Disturbed, he leaves his home to visit a local pub, where he drinks
and remembers his relationship with her. His anger begins to subside, and
by the time he leaves to walk home, he feels deep remorse, mainly
for ending the relationship and losing the potential for companionship
it offered. Upon seeing a pair of lovers in the park by his home,
Mr. Duffy realizes that he gave up the only love he'd experienced
in life. He feels utterly alone.
Analysis
Because Mr. Duffy cannot tolerate unpredictability, his
relationship with Mrs. Sinico is a disruption to his orderly life
that he knows he must eliminate, but which he ultimately fails to
control. Mrs. Sinico awakens welcome new emotions in Mr. Duffy,
but when she makes an intimate gesture he reacts with surprise and
rigidity. Though all along he spoke of the impossibility of sharing
one's self and the inevitability of loneliness, Mrs. Sinico's gesture
suggests that another truth exists, and this truth frightens Mr.
Duffy. Accepting Mrs. Sinico's offered truth, which opens the possibility
for love and deep feeling, would mean changing his life entirely,
which Mr. Duffy cannot do. He resumes his solitary life with some
relief. When Mr. Duffy reads of Mrs. Sinico's death four years later,
he reacts with shock and disgust, as he did when Mrs. Sinico touched
his hand. Mrs. Sinico's dramatic demise points to a depth of feeling
she possessed that Mr. Duffy will never understand or share, and
it provides Mr. Duffy with an epiphany as he walks home. He realizes
that his concern with order and rectitude shut her out
of his life, and that this concern excludes him from living fully.
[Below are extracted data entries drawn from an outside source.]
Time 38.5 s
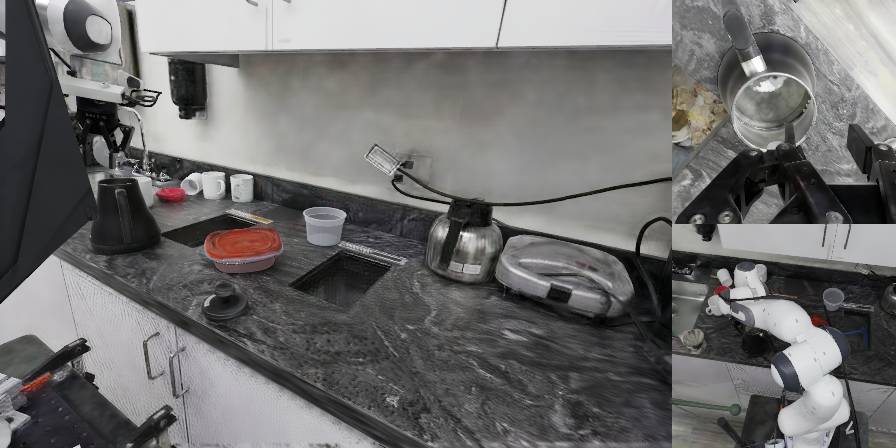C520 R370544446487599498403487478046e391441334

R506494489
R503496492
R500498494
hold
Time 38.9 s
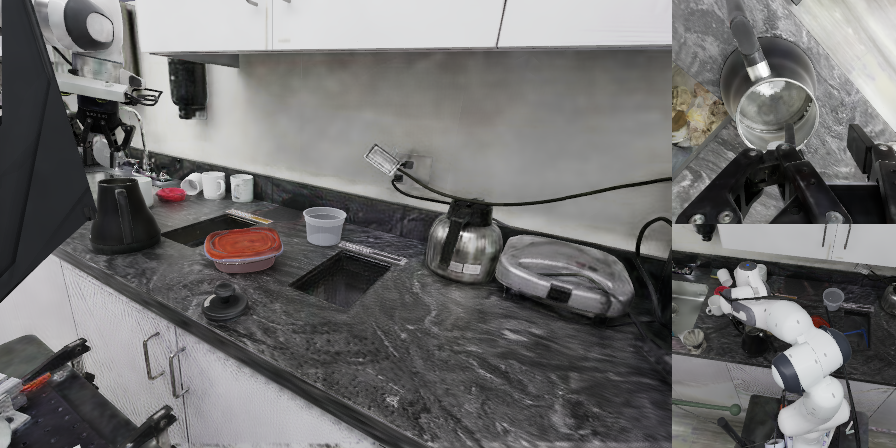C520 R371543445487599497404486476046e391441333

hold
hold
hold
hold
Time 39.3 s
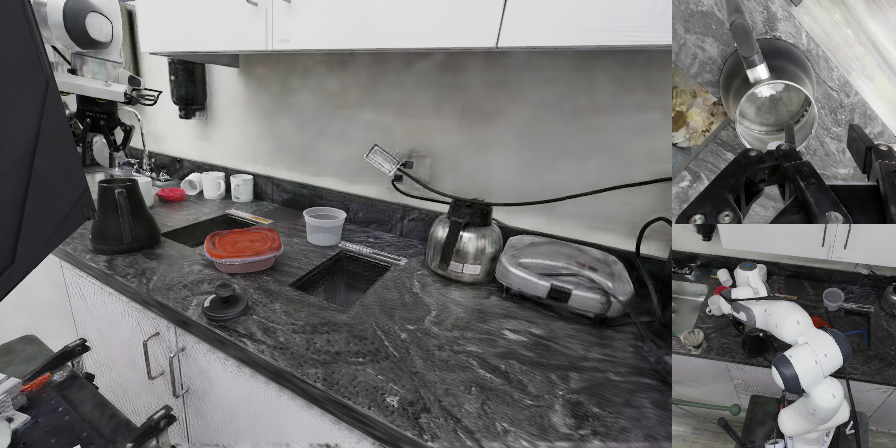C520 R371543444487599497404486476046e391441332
Like other characters in Dubliners who experience
epiphanies, Mr. Duffy is not inspired to begin a new phase in his
life, but instead he bitterly accepts his loneliness.
A Painful Case concludes where it begins, with Mr. Duffy alone.
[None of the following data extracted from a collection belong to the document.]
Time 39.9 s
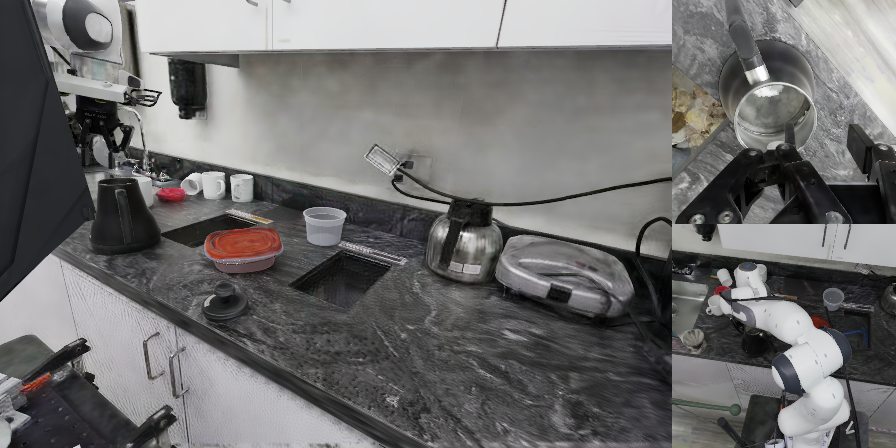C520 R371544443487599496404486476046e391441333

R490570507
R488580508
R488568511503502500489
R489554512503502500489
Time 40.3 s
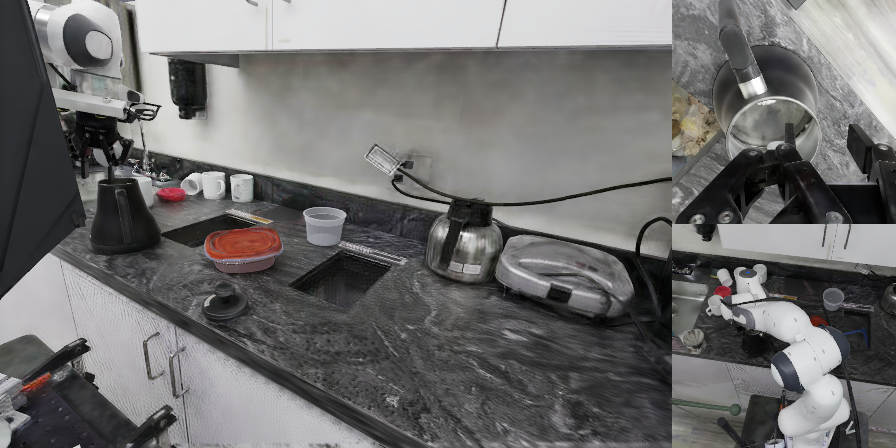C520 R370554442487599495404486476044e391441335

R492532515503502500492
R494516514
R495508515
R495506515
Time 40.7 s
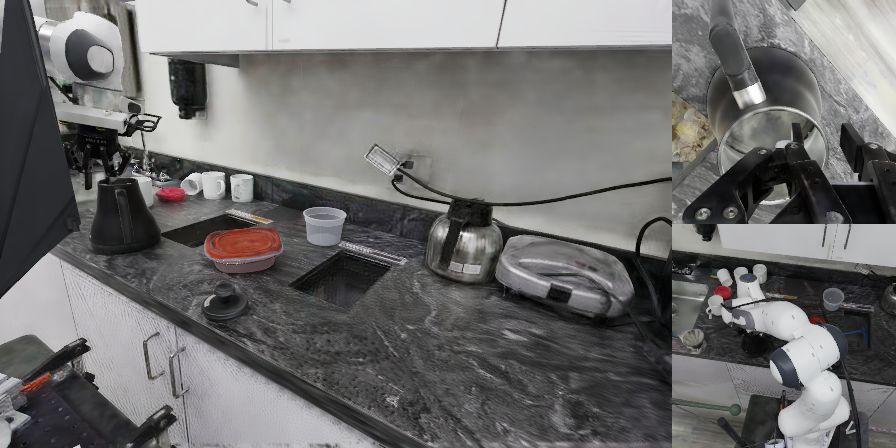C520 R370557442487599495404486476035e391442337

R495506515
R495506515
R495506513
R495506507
This narrative circle mimics the many routines that comprise Mr.
Duffy's life and deny him true companionship. The story opens with
a detailed depiction of Mr. Duffy's unadorned home in a neighborhood
he chose for its distance from the hustle and bustle of Dublin.
Colors are limited and walls are bare in Mr. Duffy's house, and disorder,
spontaneity, and passion are unwelcome. As such, Mr. Duffy's house
serves as a microcosm of his soul. His regulatory impulses make
each day the same as the next. Such deadening repetitiveness ultimately
brings Mr. Duffy death in life: the death of someone who once stirred
his longings to be with others. In life, Mrs. Sinico invigorated
Mr. Duffy's routine and, through her intimacy, came close to warming
his cold heart. Only in death, however, does she succeed in revealing
his cycle of solitude to him. The tragedy of this story is threefold.
First, Mr. Duffy must face a dramatic death before he can rethink
his lifestyle and outlook. Second, acknowledging the problems in
his lifestyle makes him realize his culpability: Mrs. Sinico
died of a broken heart that he caused. Third, and perhaps most tragic,
Mr. Duffy will not change the life he has created for himself. He
is paralyzed, despite his revelations and his guilt.
Joyce's choice of symbolic names in A Painful Case articulates the
story's somber subject of thwarted love and loneliness. Duffyderives
from the Irish word for dark, suggesting the grim, solemn mood in
which the story unfolds and Mr. Duffy lives. The suburb in which
Mr. Duffy resides, Chapelizod, takes its name from the French, Chapel
d'Iseult. Iseult is half of the famed set of lovers, Tristan and
Iseult, whose doomed affair ranks as one of the most iconic love
stories in literature and music. This name's appearance in the story
as Mr. Duffy's home neighborhood, which he purposely chose in order
to distance himself from Dublin's hustle and bustle and which is
the starting point for his daily routine, connects the unrequited
love and death of Mrs. Sinico with Mr. Duffy's restrained existence.